The one group that found a fruitful bonanza on the dark dreary day of 9/11 was the intelligence community who suddenly were gifted a new excuse for life intrusions. Basically anything they wanted was signed off by the President and co-signed by most of Congress, the media, judges, and the local media. In this embarrassment of riches regarding life intrusions the security was able to obtain data that was more than they could handle. Instead of partitioning what was useful, potential useful, and useless, like the hungry ghosts they were, the intelligence community’s appetite was never abated.
The sad thing about these life intrusions is that they not only affected the community who found their privacy violated but adversely affected the intelligence community who found that the huge increase of data made it harder to discern what was useful. What was once a needle in a haystack became a needle in the field of haystacks.
One program from those giddy give them anything they want days is on its way out. As TS said, “not with a bang but a whimper” and for that I am glad. Our fear causes us to act like a cowering whimpering dog, giving up everything way too soon. Unfortunately there will always be catastrophic events and our response to it or them will measure us much as a people*.
“To its supporters, the program was a critical counterterrorism tool. “There is no other way that we know of to connect the dots…Taking the program off the table, from my perspective, is absolutely not the right thing to do,” said former NSA director Keith Alexander to the Senate Judiciary Committee in 2013. Michael Hayden, another former NSA chief, and former attorney general Michael Mukasey said in a joint op-ed that the reform law was “exquisitely crafted to hobble the gathering of electronic intelligence.” After the terrorist attacks in Paris two weeks ago, there was even a failed last-ditch effort to restart the bulk phone records program.”
“But privacy advocates say the record tells a different story. “That program hasn’t prevented or even contributed to preventing a single attack in the [nearly] 15 years that it’s been in operation,” says Elizabeth Goitein, the co-director of the Liberty and National Security Program at the Brennan Center for Justice.”
“Think tank reports on the program have backed her up. “There does not appear to be a case in which…bulk phone records played an important role in stopping a terrorist attack,” wrote Marshall Erwin in a January 2014 report from the Hoover Institution, a conservative think tank. His counterparts at the nonpartisan but liberal-leaning New America Foundation found the same thing in a study that was released in the same month as Erwin’s report. “Surveillance of American phone metadata has had no discernible impact on preventing acts of terrorism,” wrote national security journalist Peter Bergen and three others in the New America study.”

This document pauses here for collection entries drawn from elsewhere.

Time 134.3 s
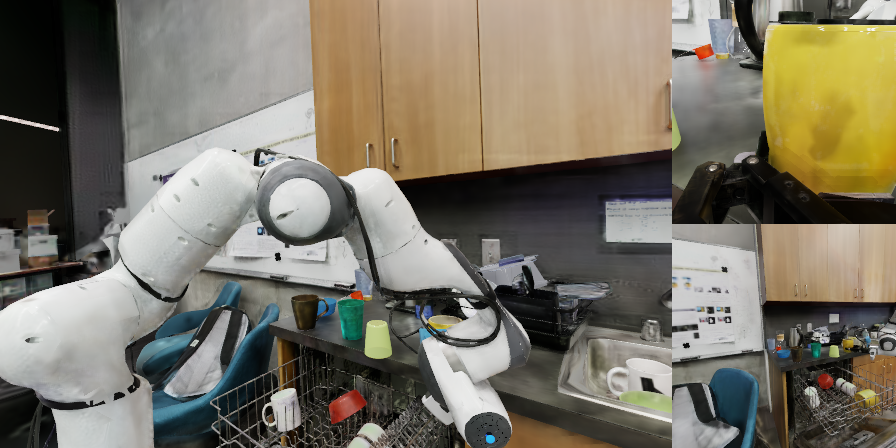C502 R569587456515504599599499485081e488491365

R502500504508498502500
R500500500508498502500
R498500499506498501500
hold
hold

“…The government hasn’t provided much more compelling evidence. The study from New America noted that President Barack Obama once claimed bulk surveillance had stopped at least 50 terrorist plots, but Alexander eventually admitted to the Senate Judiciary Committee that there was actually only one such case, in which a San Diego cab driver had attempted to send money to the Somali terrorist group al-Shabaab. Richard Leon, the federal judge who ruled the bulk metadata program illegal in 2013, wrote that there was an “utter lack of evidence that a terrorist attack has ever been prevented because searching the NSA database was faster than other investigative tactics.”
“Late last year, a trio of Democrats on the Senate Intelligence Committee—Oregon’s Ron Wyden, Colorado’s Mark Udall, and New Mexico’s Martin Heinrich—filed a brief in support of a lawsuit against bulk surveillance, saying they had “reviewed this surveillance extensively and have seen no evidence that the bulk collection of Americans’ phone records has provided any intelligence of value that could not have been gathered through means that caused far less harm to the privacy interests of millions of Americans.”
“In fact, say privacy advocates, bulk surveillance can actually hurt intelligence rather than strengthen it. “Part of the problem is that the analysts were drowning in data,” Goitein says, citing the 9/11 Commission Report as evidence. “There was too much information, and the threats got lost in the noise. So more surveillance isn’t the answer.” http://www.motherjones.com/politics/2015/11/americas-most-useless-surveillance-program-finally-almost-over
*Unfortunately our response to the Paris terrorist attacks regarding the Syrian refugees has been less than stellar.